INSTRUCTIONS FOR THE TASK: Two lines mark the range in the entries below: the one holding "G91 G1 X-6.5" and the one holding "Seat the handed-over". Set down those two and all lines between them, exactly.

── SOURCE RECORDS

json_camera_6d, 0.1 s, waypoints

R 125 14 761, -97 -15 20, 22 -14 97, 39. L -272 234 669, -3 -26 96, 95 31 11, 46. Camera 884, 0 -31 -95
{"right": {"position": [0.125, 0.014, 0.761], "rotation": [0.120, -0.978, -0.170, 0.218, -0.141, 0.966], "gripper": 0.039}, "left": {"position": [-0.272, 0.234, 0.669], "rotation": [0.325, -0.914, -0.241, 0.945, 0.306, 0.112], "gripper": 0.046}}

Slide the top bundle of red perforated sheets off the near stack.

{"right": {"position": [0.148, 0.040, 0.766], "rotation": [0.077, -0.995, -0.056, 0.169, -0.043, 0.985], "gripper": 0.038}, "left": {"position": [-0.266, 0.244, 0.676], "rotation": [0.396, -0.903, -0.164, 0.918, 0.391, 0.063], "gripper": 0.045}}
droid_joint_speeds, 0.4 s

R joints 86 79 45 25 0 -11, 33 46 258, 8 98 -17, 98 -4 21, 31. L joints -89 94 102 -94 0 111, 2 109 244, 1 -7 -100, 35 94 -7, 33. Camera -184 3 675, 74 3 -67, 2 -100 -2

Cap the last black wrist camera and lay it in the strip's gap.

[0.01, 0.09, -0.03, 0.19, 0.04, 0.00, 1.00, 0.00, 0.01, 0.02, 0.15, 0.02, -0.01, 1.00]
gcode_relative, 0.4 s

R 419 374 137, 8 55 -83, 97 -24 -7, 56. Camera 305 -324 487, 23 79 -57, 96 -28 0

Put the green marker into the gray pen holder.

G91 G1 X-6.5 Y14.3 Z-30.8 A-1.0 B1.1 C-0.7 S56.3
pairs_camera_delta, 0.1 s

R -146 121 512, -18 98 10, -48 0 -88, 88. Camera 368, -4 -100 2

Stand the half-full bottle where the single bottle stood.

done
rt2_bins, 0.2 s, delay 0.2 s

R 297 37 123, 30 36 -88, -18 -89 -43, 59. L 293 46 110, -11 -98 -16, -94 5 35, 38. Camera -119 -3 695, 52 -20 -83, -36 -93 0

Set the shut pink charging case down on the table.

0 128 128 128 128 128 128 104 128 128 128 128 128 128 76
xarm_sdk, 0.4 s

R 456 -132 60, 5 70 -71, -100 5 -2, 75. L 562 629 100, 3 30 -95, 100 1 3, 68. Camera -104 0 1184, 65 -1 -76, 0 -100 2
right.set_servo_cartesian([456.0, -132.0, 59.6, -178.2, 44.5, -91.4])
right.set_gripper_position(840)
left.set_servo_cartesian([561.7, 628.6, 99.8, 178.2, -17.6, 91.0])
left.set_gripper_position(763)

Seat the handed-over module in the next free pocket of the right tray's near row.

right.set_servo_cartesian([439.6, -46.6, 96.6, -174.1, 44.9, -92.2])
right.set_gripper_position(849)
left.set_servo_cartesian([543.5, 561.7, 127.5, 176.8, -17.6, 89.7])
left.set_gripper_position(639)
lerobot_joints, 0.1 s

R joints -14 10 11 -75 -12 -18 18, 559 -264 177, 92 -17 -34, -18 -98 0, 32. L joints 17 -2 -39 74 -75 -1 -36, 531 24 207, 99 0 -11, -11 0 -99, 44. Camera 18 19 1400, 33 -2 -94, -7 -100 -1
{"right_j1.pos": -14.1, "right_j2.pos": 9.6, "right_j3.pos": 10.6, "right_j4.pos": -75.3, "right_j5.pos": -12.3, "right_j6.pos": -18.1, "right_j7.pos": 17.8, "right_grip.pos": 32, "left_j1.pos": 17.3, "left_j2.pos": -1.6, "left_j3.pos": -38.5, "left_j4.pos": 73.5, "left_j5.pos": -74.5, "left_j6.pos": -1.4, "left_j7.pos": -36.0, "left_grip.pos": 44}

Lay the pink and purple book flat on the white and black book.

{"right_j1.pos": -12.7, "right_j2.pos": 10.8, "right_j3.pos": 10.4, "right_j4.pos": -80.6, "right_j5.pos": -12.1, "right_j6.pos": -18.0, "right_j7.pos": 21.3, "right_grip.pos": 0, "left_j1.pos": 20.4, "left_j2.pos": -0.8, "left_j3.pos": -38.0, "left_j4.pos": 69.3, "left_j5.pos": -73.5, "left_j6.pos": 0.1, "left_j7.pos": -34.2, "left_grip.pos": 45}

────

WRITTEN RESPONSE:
G91 G1 X-6.5 Y14.3 Z-30.8 A-1.0 B1.1 C-0.7 S56.3
pairs_camera_delta, 0.1 s

R -146 121 512, -18 98 10, -48 0 -88, 88. Camera 368, -4 -100 2

Stand the half-full bottle where the single bottle stood.

done
rt2_bins, 0.2 s, delay 0.2 s

R 297 37 123, 30 36 -88, -18 -89 -43, 59. L 293 46 110, -11 -98 -16, -94 5 35, 38. Camera -119 -3 695, 52 -20 -83, -36 -93 0

Set the shut pink charging case down on the table.

0 128 128 128 128 128 128 104 128 128 128 128 128 128 76
xarm_sdk, 0.4 s

R 456 -132 60, 5 70 -71, -100 5 -2, 75. L 562 629 100, 3 30 -95, 100 1 3, 68. Camera -104 0 1184, 65 -1 -76, 0 -100 2
right.set_servo_cartesian([456.0, -132.0, 59.6, -178.2, 44.5, -91.4])
right.set_gripper_position(840)
left.set_servo_cartesian([561.7, 628.6, 99.8, 178.2, -17.6, 91.0])
left.set_gripper_position(763)

Seat the handed-over module in the next free pocket of the right tray's near row.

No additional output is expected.